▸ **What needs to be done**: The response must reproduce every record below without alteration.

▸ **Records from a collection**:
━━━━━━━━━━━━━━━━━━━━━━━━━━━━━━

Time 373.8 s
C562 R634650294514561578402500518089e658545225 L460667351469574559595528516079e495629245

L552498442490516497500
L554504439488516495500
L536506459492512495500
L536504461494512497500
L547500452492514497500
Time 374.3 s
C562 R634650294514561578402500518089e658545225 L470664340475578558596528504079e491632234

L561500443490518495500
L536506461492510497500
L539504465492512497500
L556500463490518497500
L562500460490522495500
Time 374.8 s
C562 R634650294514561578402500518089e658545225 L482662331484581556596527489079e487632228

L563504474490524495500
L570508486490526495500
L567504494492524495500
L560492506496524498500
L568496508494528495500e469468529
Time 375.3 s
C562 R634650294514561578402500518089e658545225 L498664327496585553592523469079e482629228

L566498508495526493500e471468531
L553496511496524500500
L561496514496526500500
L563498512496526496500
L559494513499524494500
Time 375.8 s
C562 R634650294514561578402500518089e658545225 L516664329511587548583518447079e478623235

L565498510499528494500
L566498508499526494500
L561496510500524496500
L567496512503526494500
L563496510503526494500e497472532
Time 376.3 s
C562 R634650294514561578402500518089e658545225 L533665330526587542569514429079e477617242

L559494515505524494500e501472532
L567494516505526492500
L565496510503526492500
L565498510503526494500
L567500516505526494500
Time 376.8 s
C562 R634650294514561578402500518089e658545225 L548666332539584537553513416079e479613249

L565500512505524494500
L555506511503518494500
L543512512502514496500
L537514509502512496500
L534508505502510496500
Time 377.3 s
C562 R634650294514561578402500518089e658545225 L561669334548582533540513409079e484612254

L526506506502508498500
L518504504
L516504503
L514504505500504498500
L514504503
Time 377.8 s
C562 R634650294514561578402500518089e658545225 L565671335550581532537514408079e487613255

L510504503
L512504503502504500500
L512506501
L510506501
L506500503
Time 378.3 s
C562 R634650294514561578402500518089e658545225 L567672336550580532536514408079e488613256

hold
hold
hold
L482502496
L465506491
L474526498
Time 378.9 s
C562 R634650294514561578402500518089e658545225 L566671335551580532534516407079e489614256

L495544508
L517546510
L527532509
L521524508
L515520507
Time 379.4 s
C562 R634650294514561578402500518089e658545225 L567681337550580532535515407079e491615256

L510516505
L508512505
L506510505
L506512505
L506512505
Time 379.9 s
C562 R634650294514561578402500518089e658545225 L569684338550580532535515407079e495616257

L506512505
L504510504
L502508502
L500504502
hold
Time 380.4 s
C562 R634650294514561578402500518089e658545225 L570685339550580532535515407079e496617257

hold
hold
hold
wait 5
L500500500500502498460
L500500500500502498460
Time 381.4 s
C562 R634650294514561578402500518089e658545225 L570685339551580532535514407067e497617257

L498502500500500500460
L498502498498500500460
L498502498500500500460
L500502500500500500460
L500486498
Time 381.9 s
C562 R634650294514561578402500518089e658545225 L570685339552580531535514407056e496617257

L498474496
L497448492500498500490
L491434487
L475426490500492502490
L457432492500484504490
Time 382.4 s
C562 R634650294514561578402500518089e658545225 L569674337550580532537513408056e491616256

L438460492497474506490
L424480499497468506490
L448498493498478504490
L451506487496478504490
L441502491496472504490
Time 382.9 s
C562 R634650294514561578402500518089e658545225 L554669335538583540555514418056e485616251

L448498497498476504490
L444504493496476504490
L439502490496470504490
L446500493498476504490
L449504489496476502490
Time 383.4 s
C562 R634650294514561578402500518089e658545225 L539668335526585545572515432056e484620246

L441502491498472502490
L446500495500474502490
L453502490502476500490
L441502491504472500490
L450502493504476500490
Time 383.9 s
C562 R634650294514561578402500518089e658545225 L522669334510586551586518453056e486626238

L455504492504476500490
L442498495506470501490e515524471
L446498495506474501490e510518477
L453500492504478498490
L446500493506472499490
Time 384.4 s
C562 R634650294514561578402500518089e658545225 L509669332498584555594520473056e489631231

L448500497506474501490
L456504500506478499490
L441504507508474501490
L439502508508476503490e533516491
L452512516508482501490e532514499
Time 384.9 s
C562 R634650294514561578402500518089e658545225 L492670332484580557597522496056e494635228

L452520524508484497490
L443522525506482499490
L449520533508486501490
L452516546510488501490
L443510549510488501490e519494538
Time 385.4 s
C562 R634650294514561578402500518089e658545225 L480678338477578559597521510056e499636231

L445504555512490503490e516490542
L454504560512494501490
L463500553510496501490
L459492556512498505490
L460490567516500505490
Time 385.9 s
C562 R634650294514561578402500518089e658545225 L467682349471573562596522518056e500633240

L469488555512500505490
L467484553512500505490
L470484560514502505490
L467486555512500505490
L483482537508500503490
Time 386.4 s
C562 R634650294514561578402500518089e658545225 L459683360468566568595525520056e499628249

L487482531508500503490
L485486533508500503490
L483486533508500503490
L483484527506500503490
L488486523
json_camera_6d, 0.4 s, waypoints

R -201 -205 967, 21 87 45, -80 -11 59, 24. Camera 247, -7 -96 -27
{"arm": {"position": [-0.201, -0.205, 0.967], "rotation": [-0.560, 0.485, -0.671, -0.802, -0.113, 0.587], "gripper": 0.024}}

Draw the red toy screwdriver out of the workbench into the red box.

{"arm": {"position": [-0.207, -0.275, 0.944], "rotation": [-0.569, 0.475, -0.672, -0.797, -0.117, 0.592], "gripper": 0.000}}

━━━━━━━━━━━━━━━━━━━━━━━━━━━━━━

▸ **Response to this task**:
Time 373.8 s
C562 R634650294514561578402500518089e658545225 L460667351469574559595528516079e495629245

L552498442490516497500
L554504439488516495500
L536506459492512495500
L536504461494512497500
L547500452492514497500
Time 374.3 s
C562 R634650294514561578402500518089e658545225 L470664340475578558596528504079e491632234

L561500443490518495500
L536506461492510497500
L539504465492512497500
L556500463490518497500
L562500460490522495500
Time 374.8 s
C562 R634650294514561578402500518089e658545225 L482662331484581556596527489079e487632228

L563504474490524495500
L570508486490526495500
L567504494492524495500
L560492506496524498500
L568496508494528495500e469468529
Time 375.3 s
C562 R634650294514561578402500518089e658545225 L498664327496585553592523469079e482629228

L566498508495526493500e471468531
L553496511496524500500
L561496514496526500500
L563498512496526496500
L559494513499524494500
Time 375.8 s
C562 R634650294514561578402500518089e658545225 L516664329511587548583518447079e478623235

L565498510499528494500
L566498508499526494500
L561496510500524496500
L567496512503526494500
L563496510503526494500e497472532
Time 376.3 s
C562 R634650294514561578402500518089e658545225 L533665330526587542569514429079e477617242

L559494515505524494500e501472532
L567494516505526492500
L565496510503526492500
L565498510503526494500
L567500516505526494500
Time 376.8 s
C562 R634650294514561578402500518089e658545225 L548666332539584537553513416079e479613249

L565500512505524494500
L555506511503518494500
L543512512502514496500
L537514509502512496500
L534508505502510496500
Time 377.3 s
C562 R634650294514561578402500518089e658545225 L561669334548582533540513409079e484612254

L526506506502508498500
L518504504
L516504503
L514504505500504498500
L514504503
Time 377.8 s
C562 R634650294514561578402500518089e658545225 L565671335550581532537514408079e487613255

L510504503
L512504503502504500500
L512506501
L510506501
L506500503
Time 378.3 s
C562 R634650294514561578402500518089e658545225 L567672336550580532536514408079e488613256

hold
hold
hold
L482502496
L465506491
L474526498
Time 378.9 s
C562 R634650294514561578402500518089e658545225 L566671335551580532534516407079e489614256

L495544508
L517546510
L527532509
L521524508
L515520507
Time 379.4 s
C562 R634650294514561578402500518089e658545225 L567681337550580532535515407079e491615256

L510516505
L508512505
L506510505
L506512505
L506512505
Time 379.9 s
C562 R634650294514561578402500518089e658545225 L569684338550580532535515407079e495616257

L506512505
L504510504
L502508502
L500504502
hold
Time 380.4 s
C562 R634650294514561578402500518089e658545225 L570685339550580532535515407079e496617257

hold
hold
hold
wait 5
L500500500500502498460
L500500500500502498460
Time 381.4 s
C562 R634650294514561578402500518089e658545225 L570685339551580532535514407067e497617257

L498502500500500500460
L498502498498500500460
L498502498500500500460
L500502500500500500460
L500486498
Time 381.9 s
C562 R634650294514561578402500518089e658545225 L570685339552580531535514407056e496617257

L498474496
L497448492500498500490
L491434487
L475426490500492502490
L457432492500484504490
Time 382.4 s
C562 R634650294514561578402500518089e658545225 L569674337550580532537513408056e491616256

L438460492497474506490
L424480499497468506490
L448498493498478504490
L451506487496478504490
L441502491496472504490
Time 382.9 s
C562 R634650294514561578402500518089e658545225 L554669335538583540555514418056e485616251

L448498497498476504490
L444504493496476504490
L439502490496470504490
L446500493498476504490
L449504489496476502490
Time 383.4 s
C562 R634650294514561578402500518089e658545225 L539668335526585545572515432056e484620246

L441502491498472502490
L446500495500474502490
L453502490502476500490
L441502491504472500490
L450502493504476500490
Time 383.9 s
C562 R634650294514561578402500518089e658545225 L522669334510586551586518453056e486626238

L455504492504476500490
L442498495506470501490e515524471
L446498495506474501490e510518477
L453500492504478498490
L446500493506472499490
Time 384.4 s
C562 R634650294514561578402500518089e658545225 L509669332498584555594520473056e489631231

L448500497506474501490
L456504500506478499490
L441504507508474501490
L439502508508476503490e533516491
L452512516508482501490e532514499
Time 384.9 s
C562 R634650294514561578402500518089e658545225 L492670332484580557597522496056e494635228

L452520524508484497490
L443522525506482499490
L449520533508486501490
L452516546510488501490
L443510549510488501490e519494538
Time 385.4 s
C562 R634650294514561578402500518089e658545225 L480678338477578559597521510056e499636231

L445504555512490503490e516490542
L454504560512494501490
L463500553510496501490
L459492556512498505490
L460490567516500505490
Time 385.9 s
C562 R634650294514561578402500518089e658545225 L467682349471573562596522518056e500633240

L469488555512500505490
L467484553512500505490
L470484560514502505490
L467486555512500505490
L483482537508500503490
Time 386.4 s
C562 R634650294514561578402500518089e658545225 L459683360468566568595525520056e499628249

L487482531508500503490
L485486533508500503490
L483486533508500503490
L483484527506500503490
L488486523
json_camera_6d, 0.4 s, waypoints

R -201 -205 967, 21 87 45, -80 -11 59, 24. Camera 247, -7 -96 -27
{"arm": {"position": [-0.201, -0.205, 0.967], "rotation": [-0.560, 0.485, -0.671, -0.802, -0.113, 0.587], "gripper": 0.024}}

Draw the red toy screwdriver out of the workbench into the red box.

{"arm": {"position": [-0.207, -0.275, 0.944], "rotation": [-0.569, 0.475, -0.672, -0.797, -0.117, 0.592], "gripper": 0.000}}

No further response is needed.